The youngest daughter obeys, and finds he is a highly attractive prince, but she spills three drops of the melted tallow on him, waking him. He tells her that if she held out a year, he would have been free, but now he must go to his wicked stepmother, who enchanted him into this shape and lives in a castle east of the sun and west of the moon, and marry her hideous daughter, a troll princess.

In the morning, the youngest daughter finds that the palace has vanished. She sets out in search of him. Coming to a great mountain, she finds an old woman playing with a golden apple. The youngest daughter asks if she knows the way to the castle east of the sun and west of the moon. The old woman cannot tell her, but lends the youngest daughter a horse to reach a neighbor who might know, and gives her the apple. The neighbor is sitting outside another mountain, with a golden carding comb. She, also, does not know the way to the castle east of the sun and west of the moon, but lends the youngest daughter a horse to reach a neighbor who might know, and gives her the carding-comb. The third neighbor has a golden spinning wheel. She, also, does not know the way to the castle east of the sun and west of the moon, but lends the youngest daughter a horse to reach the East Wind and gives her the spinning wheel.

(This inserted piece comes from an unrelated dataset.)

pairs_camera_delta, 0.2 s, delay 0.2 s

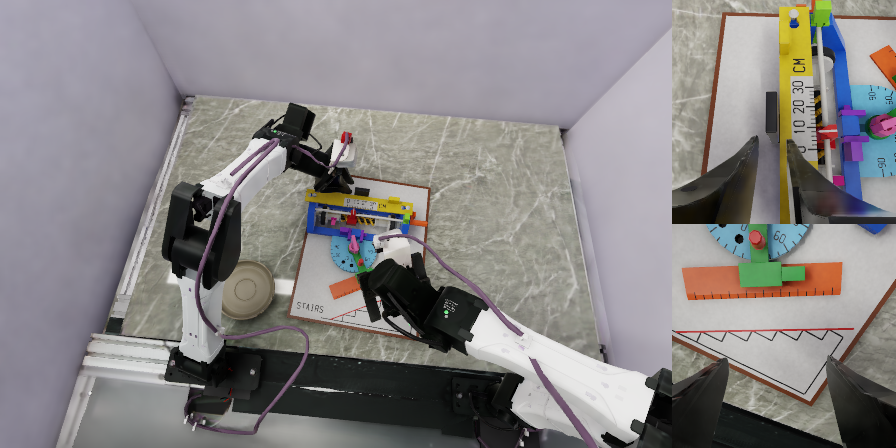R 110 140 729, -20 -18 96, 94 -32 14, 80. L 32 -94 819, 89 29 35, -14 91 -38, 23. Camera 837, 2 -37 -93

The East Wind has never been to the castle east of the sun and west of the moon, but his brother the West Wind might have, being stronger. He takes her to the West Wind. The West Wind does the same, bringing her to the South Wind; the South Wind does the same, bringing her to the North Wind. The North Wind reports that he once blew an aspen leaf there, and was exhausted after, but he will take her if she really wants to go. The youngest daughter does wish to go, and so he takes her there.

The next morning, the youngest daughter takes out the golden apple. The troll princess who was to marry the prince sees it and wants to buy it. The girl agrees, if she can spend the night with the prince. The troll princess agrees but gives the prince a sleeping drink, so that the youngest daughter cannot wake him. The same thing happens the next night, after the youngest daughter pays the troll princess with the gold carding-combs. During the girl’s attempts to wake the prince, her weeping and calling to him is overheard by some imprisoned townspeople in the castle, who tell the prince of it. On the third night, in return for the golden spinning wheel, the troll princess brings the drink, but the prince does not drink it, and so is awake for the youngest daughter’s visit.

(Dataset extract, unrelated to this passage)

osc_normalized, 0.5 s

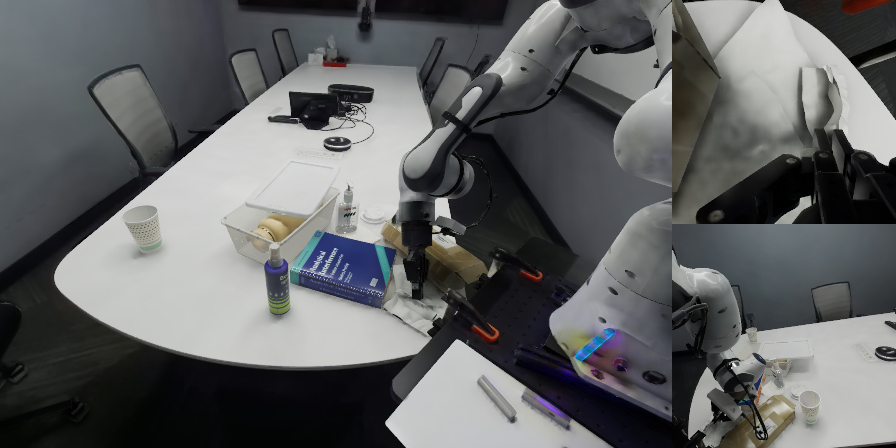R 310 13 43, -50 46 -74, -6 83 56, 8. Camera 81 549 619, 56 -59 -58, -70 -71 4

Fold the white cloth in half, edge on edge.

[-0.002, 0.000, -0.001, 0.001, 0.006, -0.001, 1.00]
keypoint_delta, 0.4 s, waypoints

The prince tells her how she can save him: He will declare that he will not marry anyone who cannot wash the tallow drops from his shirt since trolls, such as his stepmother and her daughter, the troll princess, cannot do it. So instead, he will call in the youngest daughter, and she will be able to do it, so she will marry him. The plan works, and the trolls, in a rage, burst. The prince and his bride free the prisoners captive in the castle, take the gold and silver within, and leave the castle east of the sun and west of the moon.